Archive for April 7, 2021

Connect to Cosmos DB from Databricks and read data by using Apache Spark to Azure Cosmos DB connector

April 7, 2021 1 comment

 

In this post we will using Databricks compute environment to connect to Cosmos DB and read data by using Apache Spark to Azure Cosmos DB connector.

 

First go to your Azure Databricks cluster and import the Azure Cosmos DB connector library. Download the library JAR from either [Maven links] or the [Uber JAR] on your local PC drive and install the new library.

Databricks CosmosDB Library

 

Now open a new Notebook with language as scala and use the code provided below.

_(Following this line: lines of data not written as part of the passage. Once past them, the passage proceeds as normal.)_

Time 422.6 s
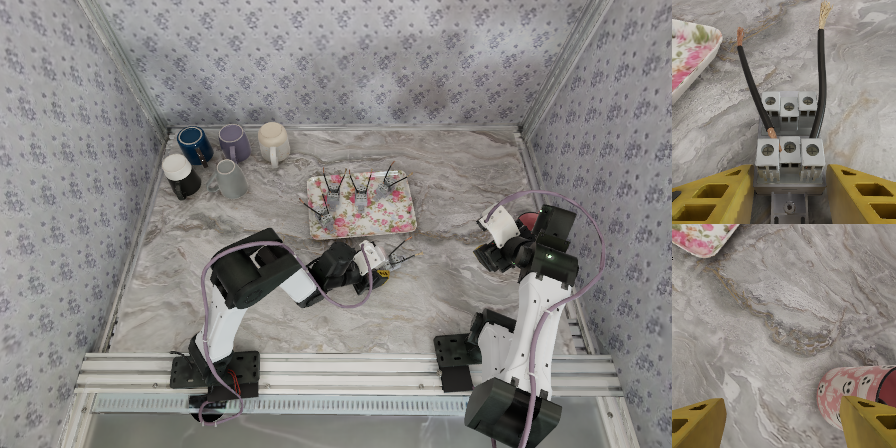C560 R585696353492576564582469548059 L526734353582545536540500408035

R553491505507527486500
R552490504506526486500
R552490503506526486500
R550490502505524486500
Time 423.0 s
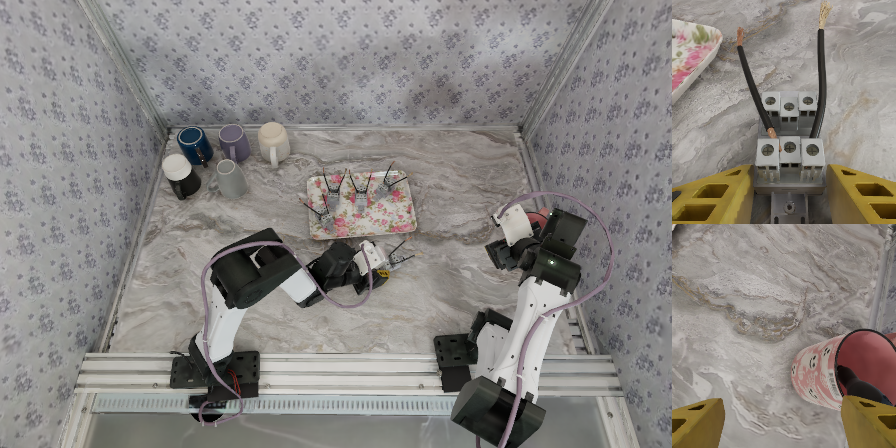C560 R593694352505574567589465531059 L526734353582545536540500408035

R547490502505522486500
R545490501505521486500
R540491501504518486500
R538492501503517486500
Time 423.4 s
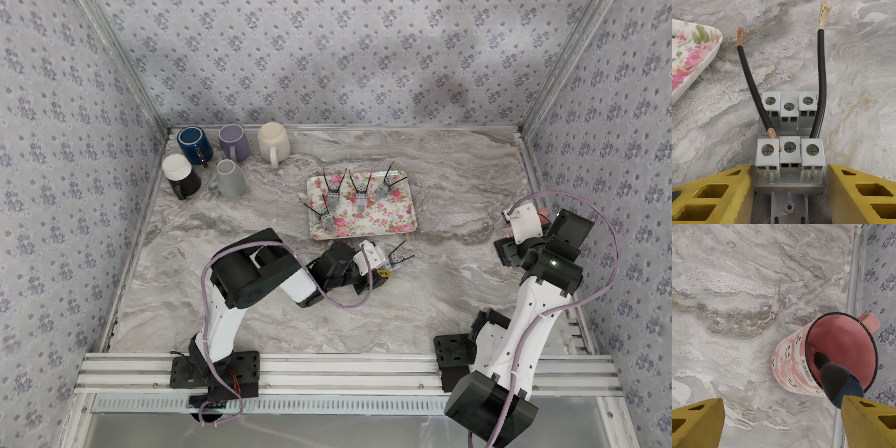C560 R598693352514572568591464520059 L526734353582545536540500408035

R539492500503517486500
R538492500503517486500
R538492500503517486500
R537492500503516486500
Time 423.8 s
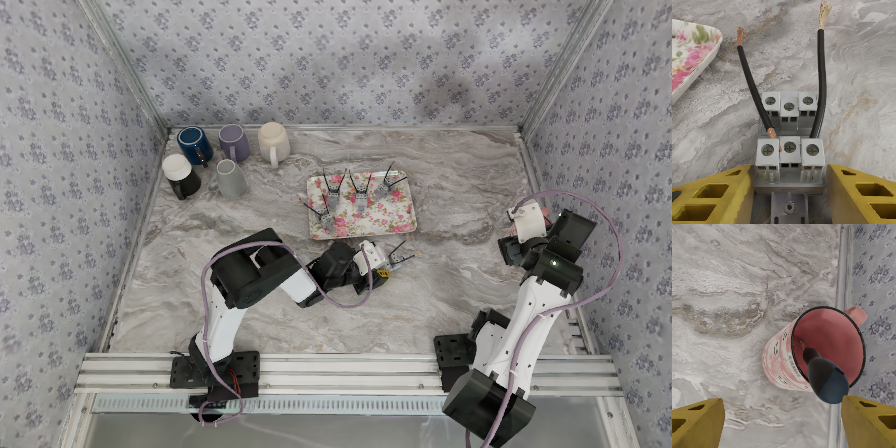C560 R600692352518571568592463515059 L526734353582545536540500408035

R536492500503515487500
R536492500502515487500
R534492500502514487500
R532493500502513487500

To get the Cosmos DB instance Uri and Key go to the Azure portal -> Cosmos DB instance, from Overview tab go to Keys tab and copy the “URI” & “PRIMARY READ-ONLY KEY” key values in code below.

import org.joda.time._  
import org.joda.time.format._  

import com.microsoft.azure.cosmosdb.spark.schema._  
import com.microsoft.azure.cosmosdb.spark.CosmosDBSpark  
import com.microsoft.azure.cosmosdb.spark.config.Config  

import org.apache.spark.sql.functions._

val readerConfig = Config(Map( 
  "Endpoint" -> "https://YourCosmosDBname.documents.azure.com:443/", 
  "Masterkey" -> "YourPrimaryKey==", 
  "Database" -> "DatabaseName", 
  "Collection" -> "CollectionName"
  "query_custom" -> "select * from c" //optional
))

val df = spark.sqlContext.read.cosmosDB(readerConfig)
display(df)